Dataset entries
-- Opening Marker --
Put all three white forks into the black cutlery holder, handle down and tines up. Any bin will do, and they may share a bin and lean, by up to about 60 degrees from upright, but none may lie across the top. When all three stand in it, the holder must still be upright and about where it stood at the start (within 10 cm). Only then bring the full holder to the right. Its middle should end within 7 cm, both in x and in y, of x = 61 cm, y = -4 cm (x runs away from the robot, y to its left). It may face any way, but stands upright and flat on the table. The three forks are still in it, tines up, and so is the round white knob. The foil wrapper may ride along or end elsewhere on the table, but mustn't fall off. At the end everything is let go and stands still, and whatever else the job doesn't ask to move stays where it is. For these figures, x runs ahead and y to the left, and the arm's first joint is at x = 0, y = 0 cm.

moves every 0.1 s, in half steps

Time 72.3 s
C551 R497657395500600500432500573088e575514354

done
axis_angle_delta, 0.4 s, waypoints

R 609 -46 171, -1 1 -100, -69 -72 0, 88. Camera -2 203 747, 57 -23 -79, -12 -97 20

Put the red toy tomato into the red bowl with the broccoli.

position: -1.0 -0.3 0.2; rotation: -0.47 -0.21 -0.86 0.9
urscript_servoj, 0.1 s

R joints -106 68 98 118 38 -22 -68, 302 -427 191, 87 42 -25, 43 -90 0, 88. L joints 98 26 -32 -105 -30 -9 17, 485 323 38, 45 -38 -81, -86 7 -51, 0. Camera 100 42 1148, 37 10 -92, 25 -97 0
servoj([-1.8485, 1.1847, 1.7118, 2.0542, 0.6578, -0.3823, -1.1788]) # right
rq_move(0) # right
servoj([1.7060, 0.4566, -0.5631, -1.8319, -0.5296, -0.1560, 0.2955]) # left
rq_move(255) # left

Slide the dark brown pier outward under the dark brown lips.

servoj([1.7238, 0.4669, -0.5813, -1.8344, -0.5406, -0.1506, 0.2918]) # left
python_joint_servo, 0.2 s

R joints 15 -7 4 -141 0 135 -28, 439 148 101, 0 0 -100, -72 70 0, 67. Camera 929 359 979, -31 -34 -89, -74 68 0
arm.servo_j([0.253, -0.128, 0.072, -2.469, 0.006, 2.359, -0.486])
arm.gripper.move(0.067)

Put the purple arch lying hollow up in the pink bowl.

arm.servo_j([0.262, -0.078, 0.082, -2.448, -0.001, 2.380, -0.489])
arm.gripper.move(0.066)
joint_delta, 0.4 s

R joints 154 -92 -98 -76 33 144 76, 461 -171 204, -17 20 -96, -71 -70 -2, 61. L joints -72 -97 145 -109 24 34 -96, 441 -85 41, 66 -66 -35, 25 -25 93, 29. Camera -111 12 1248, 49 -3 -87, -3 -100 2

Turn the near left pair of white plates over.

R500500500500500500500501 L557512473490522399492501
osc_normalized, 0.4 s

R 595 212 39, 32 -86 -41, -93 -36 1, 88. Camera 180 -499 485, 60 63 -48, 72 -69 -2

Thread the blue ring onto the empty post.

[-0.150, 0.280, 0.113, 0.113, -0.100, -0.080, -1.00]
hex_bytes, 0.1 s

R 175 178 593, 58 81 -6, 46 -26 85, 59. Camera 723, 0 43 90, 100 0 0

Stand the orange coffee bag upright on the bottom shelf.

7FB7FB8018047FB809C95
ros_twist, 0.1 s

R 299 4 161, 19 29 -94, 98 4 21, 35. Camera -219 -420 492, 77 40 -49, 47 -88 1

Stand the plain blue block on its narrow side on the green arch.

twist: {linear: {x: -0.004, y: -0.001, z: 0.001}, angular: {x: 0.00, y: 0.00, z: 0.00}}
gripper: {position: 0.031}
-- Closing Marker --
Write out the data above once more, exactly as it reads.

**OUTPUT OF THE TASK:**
Put all three white forks into the black cutlery holder, handle down and tines up. Any bin will do, and they may share a bin and lean, by up to about 60 degrees from upright, but none may lie across the top. When all three stand in it, the holder must still be upright and about where it stood at the start (within 10 cm). Only then bring the full holder to the right. Its middle should end within 7 cm, both in x and in y, of x = 61 cm, y = -4 cm (x runs away from the robot, y to its left). It may face any way, but stands upright and flat on the table. The three forks are still in it, tines up, and so is the round white knob. The foil wrapper may ride along or end elsewhere on the table, but mustn't fall off. At the end everything is let go and stands still, and whatever else the job doesn't ask to move stays where it is. For these figures, x runs ahead and y to the left, and the arm's first joint is at x = 0, y = 0 cm.

moves every 0.1 s, in half steps

Time 72.3 s
C551 R497657395500600500432500573088e575514354

done
axis_angle_delta, 0.4 s, waypoints

R 609 -46 171, -1 1 -100, -69 -72 0, 88. Camera -2 203 747, 57 -23 -79, -12 -97 20

Put the red toy tomato into the red bowl with the broccoli.

position: -1.0 -0.3 0.2; rotation: -0.47 -0.21 -0.86 0.9
urscript_servoj, 0.1 s

R joints -106 68 98 118 38 -22 -68, 302 -427 191, 87 42 -25, 43 -90 0, 88. L joints 98 26 -32 -105 -30 -9 17, 485 323 38, 45 -38 -81, -86 7 -51, 0. Camera 100 42 1148, 37 10 -92, 25 -97 0
servoj([-1.8485, 1.1847, 1.7118, 2.0542, 0.6578, -0.3823, -1.1788]) # right
rq_move(0) # right
servoj([1.7060, 0.4566, -0.5631, -1.8319, -0.5296, -0.1560, 0.2955]) # left
rq_move(255) # left

Slide the dark brown pier outward under the dark brown lips.

servoj([1.7238, 0.4669, -0.5813, -1.8344, -0.5406, -0.1506, 0.2918]) # left
python_joint_servo, 0.2 s

R joints 15 -7 4 -141 0 135 -28, 439 148 101, 0 0 -100, -72 70 0, 67. Camera 929 359 979, -31 -34 -89, -74 68 0
arm.servo_j([0.253, -0.128, 0.072, -2.469, 0.006, 2.359, -0.486])
arm.gripper.move(0.067)

Put the purple arch lying hollow up in the pink bowl.

arm.servo_j([0.262, -0.078, 0.082, -2.448, -0.001, 2.380, -0.489])
arm.gripper.move(0.066)
joint_delta, 0.4 s

R joints 154 -92 -98 -76 33 144 76, 461 -171 204, -17 20 -96, -71 -70 -2, 61. L joints -72 -97 145 -109 24 34 -96, 441 -85 41, 66 -66 -35, 25 -25 93, 29. Camera -111 12 1248, 49 -3 -87, -3 -100 2

Turn the near left pair of white plates over.

R500500500500500500500501 L557512473490522399492501
osc_normalized, 0.4 s

R 595 212 39, 32 -86 -41, -93 -36 1, 88. Camera 180 -499 485, 60 63 -48, 72 -69 -2

Thread the blue ring onto the empty post.

[-0.150, 0.280, 0.113, 0.113, -0.100, -0.080, -1.00]
hex_bytes, 0.1 s

R 175 178 593, 58 81 -6, 46 -26 85, 59. Camera 723, 0 43 90, 100 0 0

Stand the orange coffee bag upright on the bottom shelf.

7FB7FB8018047FB809C95
ros_twist, 0.1 s

R 299 4 161, 19 29 -94, 98 4 21, 35. Camera -219 -420 492, 77 40 -49, 47 -88 1

Stand the plain blue block on its narrow side on the green arch.

twist: {linear: {x: -0.004, y: -0.001, z: 0.001}, angular: {x: 0.00, y: 0.00, z: 0.00}}
gripper: {position: 0.031}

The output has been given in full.